ZHANG Tongsheng¹^,², LI Kai², TAN Kanghao², CHANG Zezhou³, TAN Yanchen³, TANG Liang³, YANG Donglai³, ZENG Siqing²^,⁴

^1.State Key Laboratory of Subtropical Building and Urban Science，South China University of Technology，Guangzhou 510640，Guangdong，China
^2.School of Materials Science and Technology，South China University of Technology，Guangzhou 510640，Guangdong，China
^3.Poly Changda Engineering，Guangzhou 511430，Guangdong，China
^4.Guangdong Provincial Highway Construction Group，Guangzhou 510623，Guangdong，China

Received:2025-02-24 Online:2025-08-25 Published:2025-03-21
About author:张同生（1983—），男，博士，研究员，主要从事绿色建筑材料研究。E-mail： mstszhang@scut.edu.cn
Supported by:
the National Natural Science Foundation of China(U24A2048);the Local Science and Technology Development Projects in Ningxia Hui Autonomous Region Supported by Central Government Guidance(2023FRD05006);the China Postdoctoral Science Foundation(2024M750943)

摘要/Abstract

摘要：

在机制砂制备过程中，大量石粉被筛分掩埋，导致资源浪费和环境污染。为提高机制砂石粉利用率，将废弃石粉高值化应用在混凝土中，并将机制砂中的石粉视作胶凝组分替代水泥，使用XRD、TG、SEM等测试手段研究花岗岩石粉对硬化水泥浆体微结构演变的影响，确定了石粉替代水泥最佳范围。通过调控机制砂石粉含量、粗骨料级配、砂率与水胶比等，优化混凝土工作性能和力学性能，揭示浆体体积分数对混凝土工作性能和力学性能的影响机制，利用高石粉含量机制砂制备了低成本、工作性能与力学性能满足要求的混凝土。结果表明：石粉替代10%（质量分数）的P.II 52.5硅酸盐水泥时，7 d和28 d浆体水化产物数量没有明显减少，微结构仍然较为致密；当石粉替代水泥比例超过20%（质量分数）时，浆体中水化产物数量减少超过20%（质量分数）、孔隙增多，导致强度大幅度降低；随机制砂石粉含量的增加，相同坍落度下混凝土减水剂掺量有所增加，浆体体积分数在31%~32%时，混凝土可获得良好工作性能和力学性能。在此基础上，采用石粉含量（质量分数）为15.1%、16.5%和18.7%的机制砂分别制备了满足工程性能要求的C30、C40和C50混凝土，水泥用量分别减少54、63和92 kg/m³，显著降低了混凝土成本和碳排放。

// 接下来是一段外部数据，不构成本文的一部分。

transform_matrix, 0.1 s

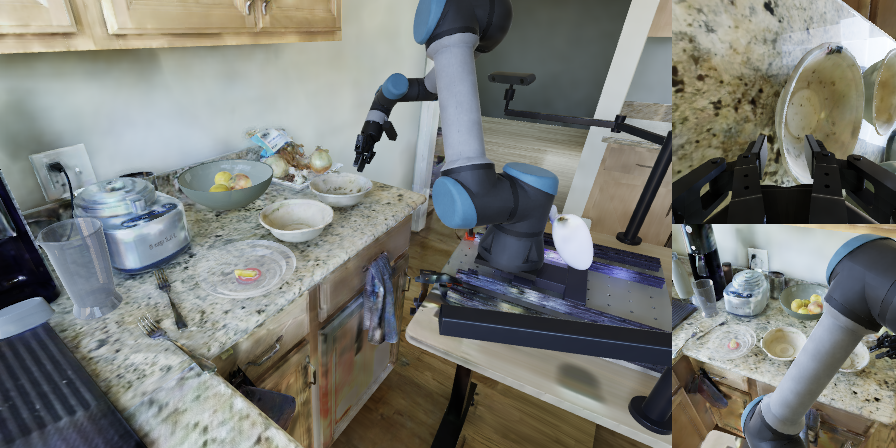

关键词: 高石粉含量, 机制砂混凝土, 配合比设计, 微观结构

Abstract:

During the production of manufactured sand, a large amount of stone powder was sieved and buried, leading to resource waste and environmental pollution. To improve the utilization rate of manufactured sand stone powder, this study explores the high-value application of waste stone powder in concrete. By treating the stone powder in manufactured sand as a cementitious component to partially replace cement, the effects of granite stone powder on the microstructural evolution of hardened cement paste were investigated using XRD, TG, SEM, and other characterization methods, leading to the identification of the optimal cement replacement range. Furthermore, by adjusting the stone powder content in manufactured sand, coarse aggregate gradation, sand ratio, and water-to-binder ratio, the workability and mechanical properties of concrete were optimized. The study reveals the mechanism by which paste volume fraction influences concrete’s workability and mechanical performance, and successfully produced low-cost concrete with acceptable workability and mechanical strength using manufactured sand with a high stone powder content. The results show that cement paste with 10% stone powder retained a denser microstructure, as the amount of hydration products showed negligible reduction compared to that of pure cement paste after 7-day and 28-day curing. However, when the substitution of cement with stone powder exceeded 20%, the amount of hydration products decreased significantly by more than 20%, leading to a porous microstructure and lower compressive strength compared to that of pure cement paste. When manufactured sand (MS) with high stone powder content is used in concrete production, the dosage of superplasticizer needs to be increased slightly under the same slump requirement. Additionally, the optimal workability and mechanical properties of MS concrete were achieved when the volume fraction of paste lay in the range of 31~32%. Consequently, C30, C40, and C50 concretes meeting target property requirements were prepared using MS with 15.1%, 16.5%, and 18.7% stone powder content, respectively, resulting in cement consumption reductions of 54, 63, and 92 kg/m³, and thereby significant reductions in cost and carbon emissions.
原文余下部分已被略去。